My dad is not the only source of strange childhood memories. My mother, a mathematician-turned-stay-at-home-mom, devised a rather strange system when it came to an allowance for my sister and me. I started getting an allowance at the age of four. This may seem young, but I figure if the kid is old enough to beg for candy while you’re waiting in line at the grocery store, they’re old enough to get a small allowance and waste their own money on the candy (coincidentally, I was about four when I turned to my dad and said “Commercials are lies, aren’t they?” Perhaps I had purchased something with my new allowance and found it didn’t live up to my expectations. Who knows?) Remember, it’s better for a kid to make small mistakes with a small amount of money early on rather than making big mistakes with a lot of money once they are out on their own. The allowance started out simple – one quarter a week for every year of age. We had to buy non-necessities, including toys, movie tickets and refreshments, in-state amusement park tickets, and desserts (soda counted as a dessert, by the way). In the summer, our allowance became $5 dollars so we could buy snacks at the snackbar at the pool. To prevent us from buying and eating tons of desserts, there was also a limit of three desserts a day, with Mom defining what quantity of any given food constituted a desert (six Thin Mints, 4 Tagalongs, 3 home-made cookies, 2 pieces of fudge, one bowl of ice cream, etc.). However, because part of the point appears to have been to limit our sugar intake, desserts
already in the house had to be purchased from Mom. This included home-baked goods like chocolate-chip cookies and mint peanut-butter fudge (yes, you read that flavor right. It’s the only flavor my mom likes that the candy industry hasn’t stolen. Shhhh!) There was a whole price structure:
Home-made cookies: 10 cents a cookie
Fudge: 25 cents a square
Soda: 25 cents a can (I also recall 10 cents a glass when taken from a 2-liter bottle)

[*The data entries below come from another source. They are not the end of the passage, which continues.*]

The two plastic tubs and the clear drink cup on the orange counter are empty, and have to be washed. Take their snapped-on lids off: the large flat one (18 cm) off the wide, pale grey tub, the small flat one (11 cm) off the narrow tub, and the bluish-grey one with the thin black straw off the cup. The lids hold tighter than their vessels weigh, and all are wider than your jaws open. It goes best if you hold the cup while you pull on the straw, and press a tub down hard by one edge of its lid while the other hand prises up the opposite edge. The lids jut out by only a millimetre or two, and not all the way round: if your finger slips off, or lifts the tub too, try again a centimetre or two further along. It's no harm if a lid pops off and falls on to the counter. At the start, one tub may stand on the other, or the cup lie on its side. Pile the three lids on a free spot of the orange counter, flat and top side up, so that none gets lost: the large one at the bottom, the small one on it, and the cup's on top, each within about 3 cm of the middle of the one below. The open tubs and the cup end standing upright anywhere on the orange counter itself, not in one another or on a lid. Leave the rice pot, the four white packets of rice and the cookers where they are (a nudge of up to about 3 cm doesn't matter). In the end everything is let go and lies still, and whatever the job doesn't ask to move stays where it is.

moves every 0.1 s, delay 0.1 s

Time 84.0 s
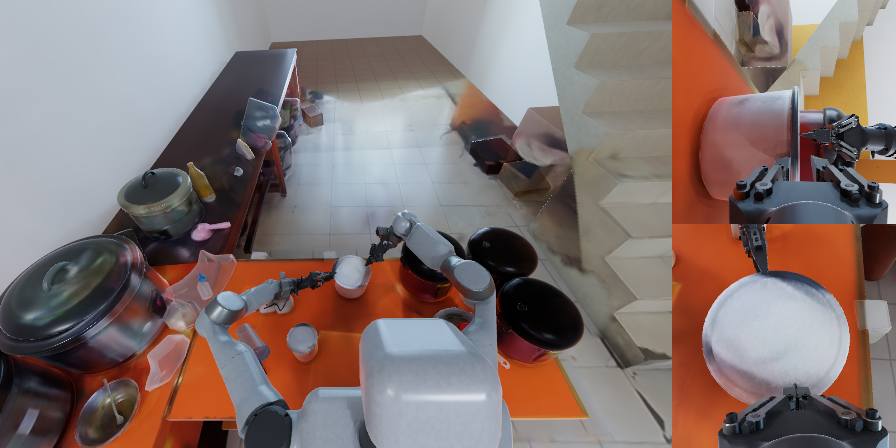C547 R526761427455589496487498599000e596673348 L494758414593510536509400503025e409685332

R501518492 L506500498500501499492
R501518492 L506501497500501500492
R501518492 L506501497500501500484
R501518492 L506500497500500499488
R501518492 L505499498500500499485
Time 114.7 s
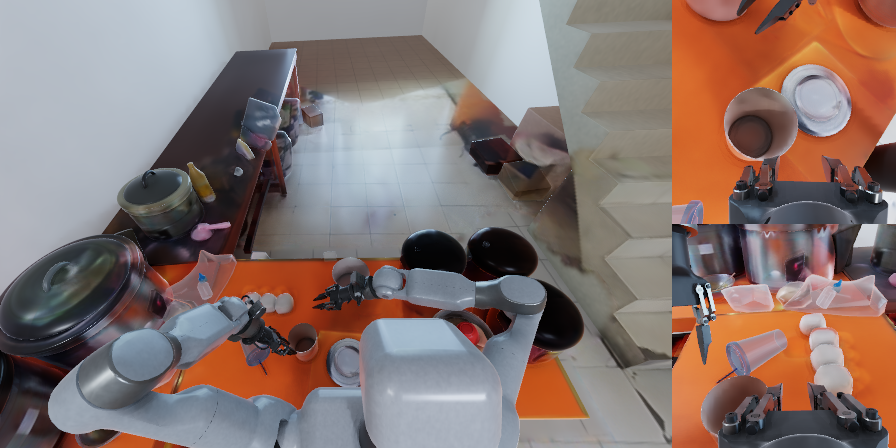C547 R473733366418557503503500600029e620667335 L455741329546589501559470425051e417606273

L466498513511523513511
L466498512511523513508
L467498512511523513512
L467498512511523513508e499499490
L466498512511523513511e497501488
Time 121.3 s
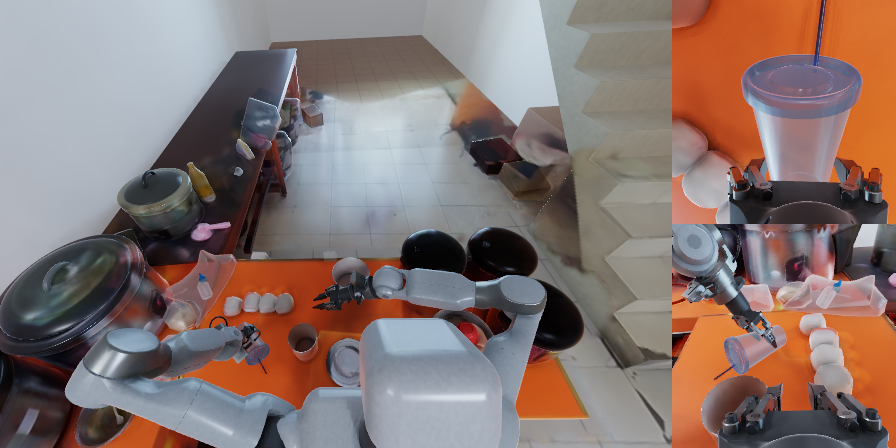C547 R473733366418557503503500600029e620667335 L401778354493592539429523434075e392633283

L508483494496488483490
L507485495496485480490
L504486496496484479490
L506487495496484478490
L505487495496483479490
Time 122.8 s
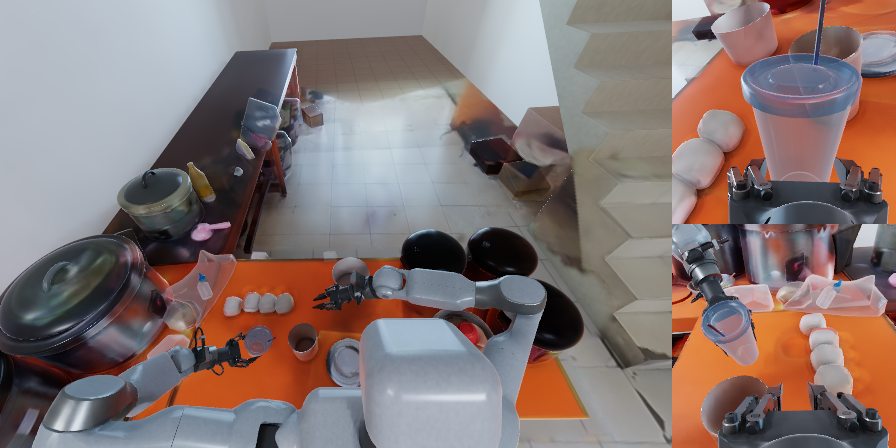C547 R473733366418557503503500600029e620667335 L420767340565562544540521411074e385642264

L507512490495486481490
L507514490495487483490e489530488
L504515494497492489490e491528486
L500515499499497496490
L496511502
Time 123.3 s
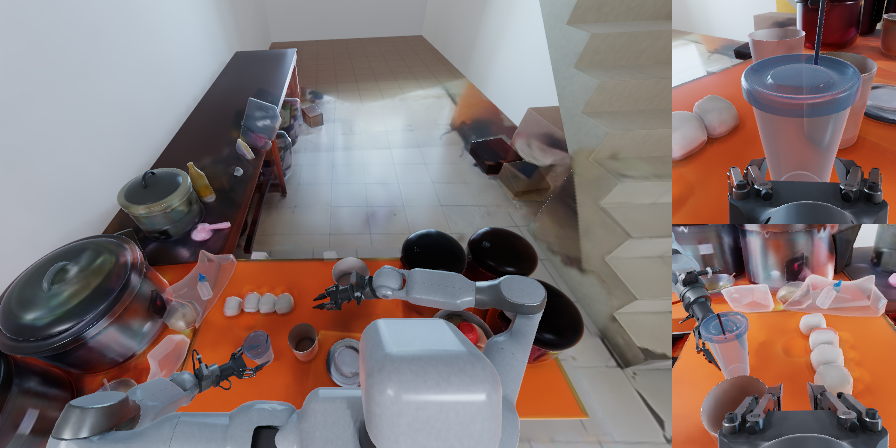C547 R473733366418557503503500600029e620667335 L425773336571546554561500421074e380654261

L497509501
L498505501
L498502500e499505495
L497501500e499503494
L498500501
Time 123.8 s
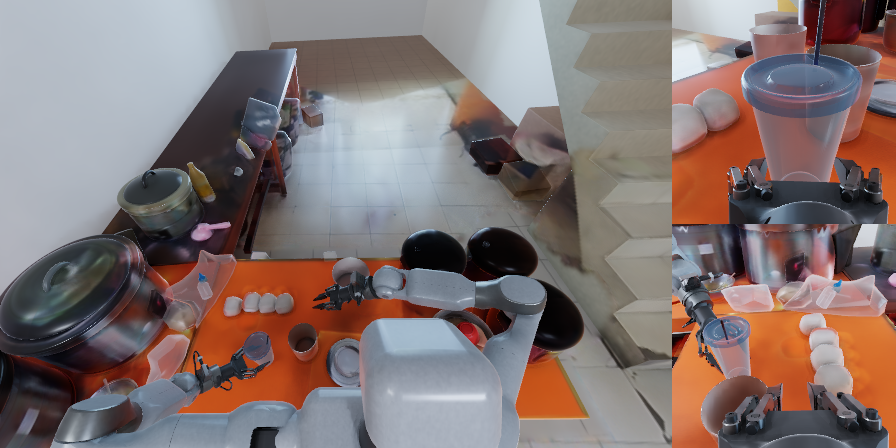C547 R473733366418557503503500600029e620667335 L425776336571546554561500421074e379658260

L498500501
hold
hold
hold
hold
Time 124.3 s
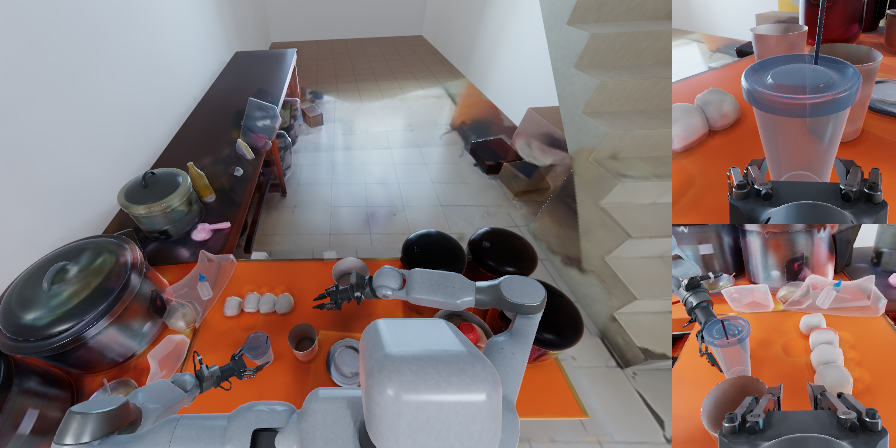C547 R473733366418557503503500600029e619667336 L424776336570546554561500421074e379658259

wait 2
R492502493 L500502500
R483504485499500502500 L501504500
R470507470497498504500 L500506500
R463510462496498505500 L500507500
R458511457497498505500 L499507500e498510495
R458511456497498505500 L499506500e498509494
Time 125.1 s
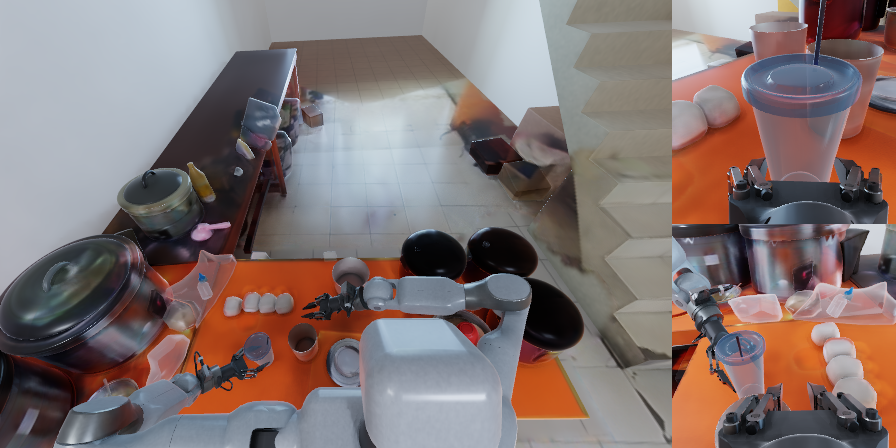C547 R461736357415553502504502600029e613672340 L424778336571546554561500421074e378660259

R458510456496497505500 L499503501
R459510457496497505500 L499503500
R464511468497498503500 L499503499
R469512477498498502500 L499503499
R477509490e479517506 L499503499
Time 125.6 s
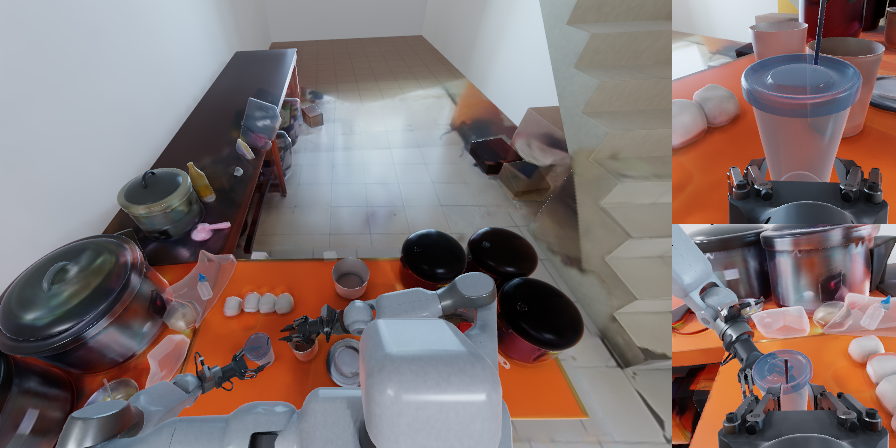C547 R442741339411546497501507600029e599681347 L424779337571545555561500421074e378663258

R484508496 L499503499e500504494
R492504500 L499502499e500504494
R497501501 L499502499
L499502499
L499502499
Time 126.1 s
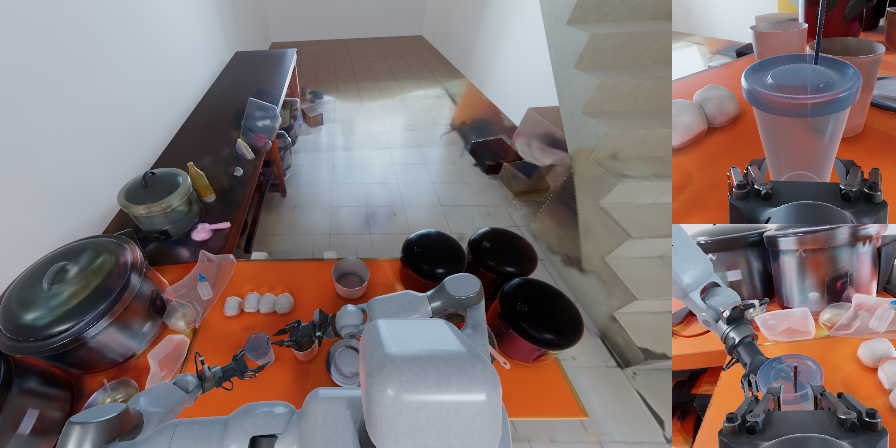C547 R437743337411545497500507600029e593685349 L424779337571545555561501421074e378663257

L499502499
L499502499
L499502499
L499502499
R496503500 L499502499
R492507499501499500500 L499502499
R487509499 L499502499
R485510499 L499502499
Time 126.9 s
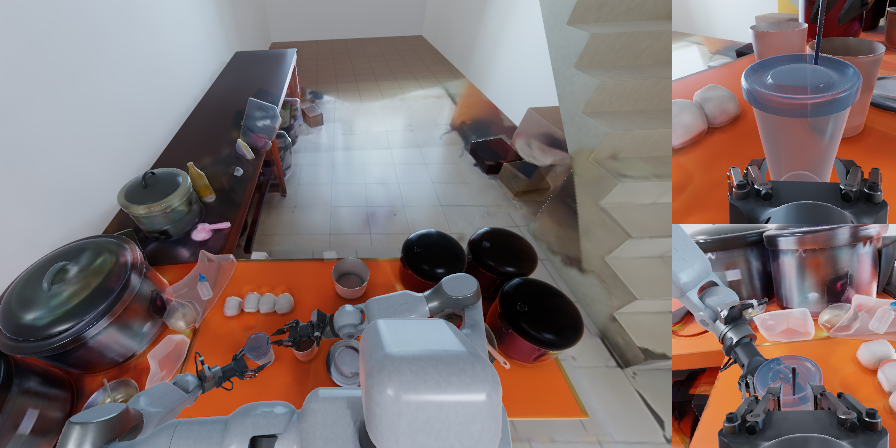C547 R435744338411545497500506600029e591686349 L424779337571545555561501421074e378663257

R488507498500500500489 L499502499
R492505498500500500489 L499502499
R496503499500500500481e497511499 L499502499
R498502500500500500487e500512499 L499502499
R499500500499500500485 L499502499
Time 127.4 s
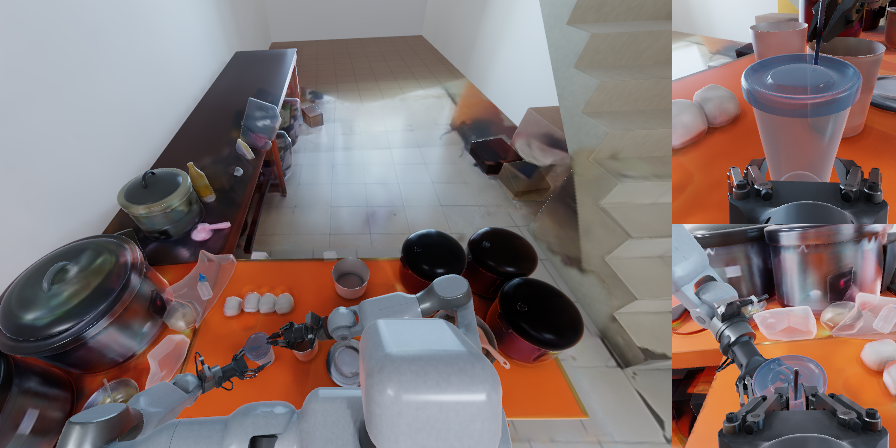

Girl Scout cookies: each cookie was the cost of the box divided by the number of cookies – Thin Mints were cheapest at 6 cents a piece
Ice Cream – 50 cents a bowl maybe? Can’t remember. Didn’t have it quite as often.
Whenever company came over, I would get excited if for no other reason than dessert would be free that night. Christmas and birthdays meant free toys as well as toys we weren’t patient enough to save up for. Which brings me to savings.
Apparently, when I was little, I lost something important to me but did not have enough money to buy a replacement. I panicked and threw a fit and finally my Mom leant me the money, but ever since I have been a compulsive saver. I saved up for and purchased my Nintendo and a TV for my room (Nintendo came first and was stationed in the family room until I got the TV a couple of years later). Grandma’s Christmas and birthday checks helped, but most of the money was from saving my allowance.
My mother started to realize that my sister was not developing nearly the level of savings habits that I was. So when she upped our allowance and added clothes to the list of things we had to buy ourselves, she created a budget. Half of each week’s allowance had to be set aside for clothes. Fifty cents was for offering at church (Tithe? Methodists don’t tithe!). I think there was at least a dollar or so we were suppose to save for gifts to friends and family. This kept either of us from spending all of our allowance on non-necessities only to find we had ten dollars to buy a season’s worth of wardrobe with. Even K-Mart ain’t that cheap.
These days, my sister still spends money more freely than I do, but she’s way better at saving than many of her friends. While her peers beg their parents for spending money, she’s paying for part of a trip to India that she is taking starting next week with money she saved from her job. My parents are paying the rest. (It’s college-related. My parents were kind enough to pay for both of our college educations. Nice, eh, what?) My parents hear their friends complain about how their kids want $90 shoes or refuse to buy anything off the “Sale” rack. “How is this a problem?” my dad says. “If they want it, they can buy it themselves.” So spoiled by us, my parents are. :)
Now, not everyone can afford to give their kids an allowance. But I think allowances are important for the middle-class and upper-class kids who have everything provided for them, particularly if their parents have trouble saying “no” and meaning it. It’s more difficult to gauge the value of money when the supply seems endless or at least dependent only on how much you whine.